Comment 36 Kai Uwe Broulik 2014-12-27 12:26:27 UTC
The step calculation in PowerDevil 5 is a bit more complicated and will actually ensure it's always 10% no matter how many or few actual values your hardware accepts.
Battery monitor, starting in Plasma 5.2, will now use the full range of brightness available on your hardware for the sliders. As for the Fn keys, I was planning on changing it from 10% to 5% steps to be consistent with KMix.
Comment 37 Jonathan Riddell 2015-03-11 19:17:45 UTC
This bug is reported on libsolid which is the kdelibs4 version of the solid library.  It is now in maintenance mode.  If you think it should still be fixed in the KDE Frameworks 5 version of solid please move it to or report a bug on frameworks-solid or Powerdevil.

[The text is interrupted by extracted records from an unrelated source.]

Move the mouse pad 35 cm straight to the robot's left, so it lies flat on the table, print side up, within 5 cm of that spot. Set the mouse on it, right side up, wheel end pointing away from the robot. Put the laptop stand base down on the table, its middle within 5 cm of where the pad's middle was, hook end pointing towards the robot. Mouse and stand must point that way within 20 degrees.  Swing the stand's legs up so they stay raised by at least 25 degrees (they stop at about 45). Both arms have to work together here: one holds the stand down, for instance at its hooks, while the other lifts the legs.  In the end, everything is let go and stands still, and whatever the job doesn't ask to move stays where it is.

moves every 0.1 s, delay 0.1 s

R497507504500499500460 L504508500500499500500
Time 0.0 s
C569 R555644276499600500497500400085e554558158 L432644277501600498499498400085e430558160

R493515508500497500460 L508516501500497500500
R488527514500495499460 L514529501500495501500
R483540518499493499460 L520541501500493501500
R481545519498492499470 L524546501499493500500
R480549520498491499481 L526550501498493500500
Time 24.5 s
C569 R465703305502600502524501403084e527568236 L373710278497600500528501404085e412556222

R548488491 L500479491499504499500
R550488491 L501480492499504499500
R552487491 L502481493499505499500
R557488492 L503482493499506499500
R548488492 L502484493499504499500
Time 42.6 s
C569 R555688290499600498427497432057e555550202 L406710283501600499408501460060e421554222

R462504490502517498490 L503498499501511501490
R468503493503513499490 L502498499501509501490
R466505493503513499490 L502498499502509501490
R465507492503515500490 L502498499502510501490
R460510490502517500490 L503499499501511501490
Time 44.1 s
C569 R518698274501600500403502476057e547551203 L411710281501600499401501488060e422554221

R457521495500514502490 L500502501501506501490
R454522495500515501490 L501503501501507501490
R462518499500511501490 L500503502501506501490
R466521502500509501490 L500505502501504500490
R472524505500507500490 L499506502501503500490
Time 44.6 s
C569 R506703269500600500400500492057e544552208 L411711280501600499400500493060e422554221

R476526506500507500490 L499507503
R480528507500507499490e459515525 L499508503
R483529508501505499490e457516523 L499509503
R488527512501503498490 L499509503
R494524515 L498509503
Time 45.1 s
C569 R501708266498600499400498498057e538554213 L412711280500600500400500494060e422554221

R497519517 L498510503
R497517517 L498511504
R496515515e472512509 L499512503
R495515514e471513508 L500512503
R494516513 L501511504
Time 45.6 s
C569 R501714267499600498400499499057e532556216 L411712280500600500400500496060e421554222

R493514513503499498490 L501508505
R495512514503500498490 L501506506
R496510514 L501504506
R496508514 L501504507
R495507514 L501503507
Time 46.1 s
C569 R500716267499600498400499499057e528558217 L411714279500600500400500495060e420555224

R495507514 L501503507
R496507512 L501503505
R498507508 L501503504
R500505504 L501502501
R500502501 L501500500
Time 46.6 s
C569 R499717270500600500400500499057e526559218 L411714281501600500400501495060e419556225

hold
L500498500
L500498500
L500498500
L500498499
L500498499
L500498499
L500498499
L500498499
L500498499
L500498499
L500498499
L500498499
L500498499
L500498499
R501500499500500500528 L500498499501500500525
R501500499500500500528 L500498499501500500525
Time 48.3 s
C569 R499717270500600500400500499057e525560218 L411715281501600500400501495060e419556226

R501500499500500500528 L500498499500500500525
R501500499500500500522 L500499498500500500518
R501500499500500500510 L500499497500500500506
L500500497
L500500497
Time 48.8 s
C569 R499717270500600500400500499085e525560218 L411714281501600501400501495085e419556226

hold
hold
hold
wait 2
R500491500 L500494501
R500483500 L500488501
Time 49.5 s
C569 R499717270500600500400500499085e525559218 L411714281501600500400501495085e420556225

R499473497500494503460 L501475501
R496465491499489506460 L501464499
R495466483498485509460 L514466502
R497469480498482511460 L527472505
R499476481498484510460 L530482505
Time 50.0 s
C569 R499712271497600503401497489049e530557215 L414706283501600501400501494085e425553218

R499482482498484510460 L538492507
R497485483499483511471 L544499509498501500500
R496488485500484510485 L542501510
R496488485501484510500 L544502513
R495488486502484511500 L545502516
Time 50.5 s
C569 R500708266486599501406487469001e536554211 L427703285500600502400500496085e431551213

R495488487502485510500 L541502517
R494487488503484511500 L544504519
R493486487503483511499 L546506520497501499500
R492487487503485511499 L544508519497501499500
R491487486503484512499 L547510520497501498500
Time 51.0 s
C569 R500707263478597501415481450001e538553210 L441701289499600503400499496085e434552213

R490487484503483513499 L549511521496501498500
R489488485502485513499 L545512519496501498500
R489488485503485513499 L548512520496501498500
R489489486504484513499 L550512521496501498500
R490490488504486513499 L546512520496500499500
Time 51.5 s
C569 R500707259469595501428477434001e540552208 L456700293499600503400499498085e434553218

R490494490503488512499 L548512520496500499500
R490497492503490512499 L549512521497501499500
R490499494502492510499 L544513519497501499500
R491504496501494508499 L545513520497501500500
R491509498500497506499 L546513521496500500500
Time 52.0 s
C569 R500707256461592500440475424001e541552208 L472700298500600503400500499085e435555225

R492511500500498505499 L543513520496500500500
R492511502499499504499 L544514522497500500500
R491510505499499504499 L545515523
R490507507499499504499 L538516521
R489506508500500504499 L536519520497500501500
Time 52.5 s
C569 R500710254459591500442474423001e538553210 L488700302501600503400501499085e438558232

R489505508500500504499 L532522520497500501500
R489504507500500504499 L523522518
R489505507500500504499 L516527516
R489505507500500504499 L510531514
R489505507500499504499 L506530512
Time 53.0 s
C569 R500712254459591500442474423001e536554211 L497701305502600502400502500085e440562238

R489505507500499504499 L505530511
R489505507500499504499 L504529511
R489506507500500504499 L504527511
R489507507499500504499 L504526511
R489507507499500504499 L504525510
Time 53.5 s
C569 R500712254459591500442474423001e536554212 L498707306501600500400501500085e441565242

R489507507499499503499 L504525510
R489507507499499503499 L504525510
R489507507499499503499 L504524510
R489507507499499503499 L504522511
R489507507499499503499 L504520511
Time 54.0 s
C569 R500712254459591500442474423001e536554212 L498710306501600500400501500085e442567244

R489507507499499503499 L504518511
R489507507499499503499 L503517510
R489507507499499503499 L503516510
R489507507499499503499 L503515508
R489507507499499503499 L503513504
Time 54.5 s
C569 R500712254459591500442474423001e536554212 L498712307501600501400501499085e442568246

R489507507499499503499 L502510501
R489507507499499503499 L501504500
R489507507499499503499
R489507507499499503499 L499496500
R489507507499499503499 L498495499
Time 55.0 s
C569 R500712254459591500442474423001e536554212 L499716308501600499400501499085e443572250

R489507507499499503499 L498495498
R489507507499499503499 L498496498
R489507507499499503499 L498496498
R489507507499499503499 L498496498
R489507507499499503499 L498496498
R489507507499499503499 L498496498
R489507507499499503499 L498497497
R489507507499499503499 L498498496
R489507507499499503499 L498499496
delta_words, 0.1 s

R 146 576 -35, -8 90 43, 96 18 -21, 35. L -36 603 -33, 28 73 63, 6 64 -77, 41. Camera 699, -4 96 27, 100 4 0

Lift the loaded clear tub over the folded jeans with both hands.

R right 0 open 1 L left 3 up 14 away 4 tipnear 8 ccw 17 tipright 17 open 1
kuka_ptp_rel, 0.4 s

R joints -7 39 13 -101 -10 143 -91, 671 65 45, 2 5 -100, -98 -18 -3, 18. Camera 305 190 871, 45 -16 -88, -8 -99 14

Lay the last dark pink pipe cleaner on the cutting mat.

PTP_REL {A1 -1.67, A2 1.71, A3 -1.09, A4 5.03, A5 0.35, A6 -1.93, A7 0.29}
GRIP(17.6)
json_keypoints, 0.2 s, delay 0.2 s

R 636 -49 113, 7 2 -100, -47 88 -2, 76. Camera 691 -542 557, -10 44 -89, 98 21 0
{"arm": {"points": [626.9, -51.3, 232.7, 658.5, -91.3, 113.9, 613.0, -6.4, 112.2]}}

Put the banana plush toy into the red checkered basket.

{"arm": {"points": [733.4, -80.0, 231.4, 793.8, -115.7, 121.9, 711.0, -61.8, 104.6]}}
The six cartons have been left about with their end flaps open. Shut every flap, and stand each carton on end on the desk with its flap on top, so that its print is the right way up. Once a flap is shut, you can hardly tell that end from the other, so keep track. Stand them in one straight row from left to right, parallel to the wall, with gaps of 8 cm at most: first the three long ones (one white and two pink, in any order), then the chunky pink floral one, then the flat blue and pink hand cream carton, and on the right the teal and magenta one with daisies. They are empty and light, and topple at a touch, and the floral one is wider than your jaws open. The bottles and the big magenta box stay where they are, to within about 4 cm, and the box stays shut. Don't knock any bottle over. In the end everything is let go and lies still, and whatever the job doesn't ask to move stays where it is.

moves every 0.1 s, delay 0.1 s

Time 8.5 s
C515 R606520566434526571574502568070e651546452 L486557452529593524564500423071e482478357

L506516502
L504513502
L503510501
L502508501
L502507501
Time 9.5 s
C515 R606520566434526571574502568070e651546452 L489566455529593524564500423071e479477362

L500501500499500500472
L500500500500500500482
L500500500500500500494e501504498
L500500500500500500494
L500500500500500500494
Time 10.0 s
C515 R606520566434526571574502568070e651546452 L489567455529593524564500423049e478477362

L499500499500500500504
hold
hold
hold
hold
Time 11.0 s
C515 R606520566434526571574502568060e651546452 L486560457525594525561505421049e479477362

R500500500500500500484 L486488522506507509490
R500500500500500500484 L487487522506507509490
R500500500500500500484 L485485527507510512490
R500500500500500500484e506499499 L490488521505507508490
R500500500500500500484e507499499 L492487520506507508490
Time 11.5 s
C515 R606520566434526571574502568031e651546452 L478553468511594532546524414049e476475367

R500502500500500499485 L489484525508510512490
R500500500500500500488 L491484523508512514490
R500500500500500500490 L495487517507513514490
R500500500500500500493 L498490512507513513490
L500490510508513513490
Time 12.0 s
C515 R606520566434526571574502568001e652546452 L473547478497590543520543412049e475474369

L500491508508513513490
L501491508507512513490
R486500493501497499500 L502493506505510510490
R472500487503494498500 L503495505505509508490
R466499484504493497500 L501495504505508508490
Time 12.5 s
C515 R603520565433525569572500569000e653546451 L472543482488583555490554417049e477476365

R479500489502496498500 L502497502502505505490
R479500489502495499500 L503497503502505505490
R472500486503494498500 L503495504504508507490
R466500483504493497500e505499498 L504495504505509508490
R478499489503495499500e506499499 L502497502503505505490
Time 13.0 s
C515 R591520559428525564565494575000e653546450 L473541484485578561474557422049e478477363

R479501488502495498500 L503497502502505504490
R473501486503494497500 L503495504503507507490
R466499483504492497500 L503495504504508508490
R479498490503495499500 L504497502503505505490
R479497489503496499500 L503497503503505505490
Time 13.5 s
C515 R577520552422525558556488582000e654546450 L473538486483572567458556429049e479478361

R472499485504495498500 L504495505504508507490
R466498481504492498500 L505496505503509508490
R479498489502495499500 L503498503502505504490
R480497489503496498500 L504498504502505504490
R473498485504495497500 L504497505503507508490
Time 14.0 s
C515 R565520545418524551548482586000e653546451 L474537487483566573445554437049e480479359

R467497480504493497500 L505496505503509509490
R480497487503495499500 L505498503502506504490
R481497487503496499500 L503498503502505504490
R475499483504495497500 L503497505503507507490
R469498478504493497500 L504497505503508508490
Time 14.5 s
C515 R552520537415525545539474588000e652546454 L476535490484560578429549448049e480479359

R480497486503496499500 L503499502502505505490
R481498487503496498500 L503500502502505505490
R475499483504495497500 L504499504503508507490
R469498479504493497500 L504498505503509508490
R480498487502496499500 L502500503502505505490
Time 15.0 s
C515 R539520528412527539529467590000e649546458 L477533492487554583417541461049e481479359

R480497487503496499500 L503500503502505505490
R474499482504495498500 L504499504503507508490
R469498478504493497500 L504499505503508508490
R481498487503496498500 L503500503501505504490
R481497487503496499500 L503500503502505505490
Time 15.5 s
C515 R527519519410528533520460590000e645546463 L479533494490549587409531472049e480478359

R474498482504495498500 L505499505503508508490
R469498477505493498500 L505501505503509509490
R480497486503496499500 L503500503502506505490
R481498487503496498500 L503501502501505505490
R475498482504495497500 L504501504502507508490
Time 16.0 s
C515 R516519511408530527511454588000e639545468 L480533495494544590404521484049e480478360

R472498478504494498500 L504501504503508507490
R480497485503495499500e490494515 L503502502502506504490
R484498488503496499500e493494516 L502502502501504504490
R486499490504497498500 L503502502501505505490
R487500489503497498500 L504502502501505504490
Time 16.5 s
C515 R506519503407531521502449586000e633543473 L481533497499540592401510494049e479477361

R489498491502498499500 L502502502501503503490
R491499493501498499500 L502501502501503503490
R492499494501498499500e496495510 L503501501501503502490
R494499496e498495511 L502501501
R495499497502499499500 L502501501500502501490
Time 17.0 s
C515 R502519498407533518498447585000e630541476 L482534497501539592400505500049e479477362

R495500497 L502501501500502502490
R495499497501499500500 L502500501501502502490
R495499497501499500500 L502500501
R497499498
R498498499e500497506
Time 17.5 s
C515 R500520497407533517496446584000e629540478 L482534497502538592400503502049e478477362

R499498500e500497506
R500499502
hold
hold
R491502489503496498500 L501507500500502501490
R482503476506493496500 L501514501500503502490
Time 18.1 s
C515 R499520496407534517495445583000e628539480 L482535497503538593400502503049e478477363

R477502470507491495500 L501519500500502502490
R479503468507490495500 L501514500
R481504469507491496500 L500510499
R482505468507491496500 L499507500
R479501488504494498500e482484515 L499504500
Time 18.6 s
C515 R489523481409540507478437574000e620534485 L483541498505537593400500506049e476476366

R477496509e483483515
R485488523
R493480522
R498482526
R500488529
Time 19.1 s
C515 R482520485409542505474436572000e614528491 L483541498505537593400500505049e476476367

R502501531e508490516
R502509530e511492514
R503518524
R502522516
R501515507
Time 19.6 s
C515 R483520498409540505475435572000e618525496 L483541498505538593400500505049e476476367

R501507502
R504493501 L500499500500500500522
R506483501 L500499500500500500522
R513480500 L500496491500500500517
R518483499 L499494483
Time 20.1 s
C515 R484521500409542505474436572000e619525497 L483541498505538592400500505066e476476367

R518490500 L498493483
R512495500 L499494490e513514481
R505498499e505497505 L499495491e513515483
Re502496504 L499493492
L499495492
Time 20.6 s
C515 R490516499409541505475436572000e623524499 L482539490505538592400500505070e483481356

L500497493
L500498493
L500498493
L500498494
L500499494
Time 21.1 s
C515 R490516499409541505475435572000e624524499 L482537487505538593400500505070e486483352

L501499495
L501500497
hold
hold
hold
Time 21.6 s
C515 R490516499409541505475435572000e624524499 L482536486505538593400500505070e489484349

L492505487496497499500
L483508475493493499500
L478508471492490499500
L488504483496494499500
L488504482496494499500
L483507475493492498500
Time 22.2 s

Comment 38 CaCO3 2015-11-14 20:56:44 UTC
For me, 20 steps is way to much! I would prefer to have 10 or so, like it was before.
Also, as a site note, the speaker volume has 15 steps, not 10 or 20 as stated in comment 36.

I use Kubuntu 15.10 with KDE Frameworks 5.15.0 on a Thinkpad T440s.
Comment 39 Andrew Crouthamel 2018-09-04 15:45:11 UTC
Hello! Sorry to be the bearer of bad news, but this project has been unmaintained for many years so I am closing this bug. Please try again with the latest version and submit a new bug to frameworks-solid if your issue persists. Thank you!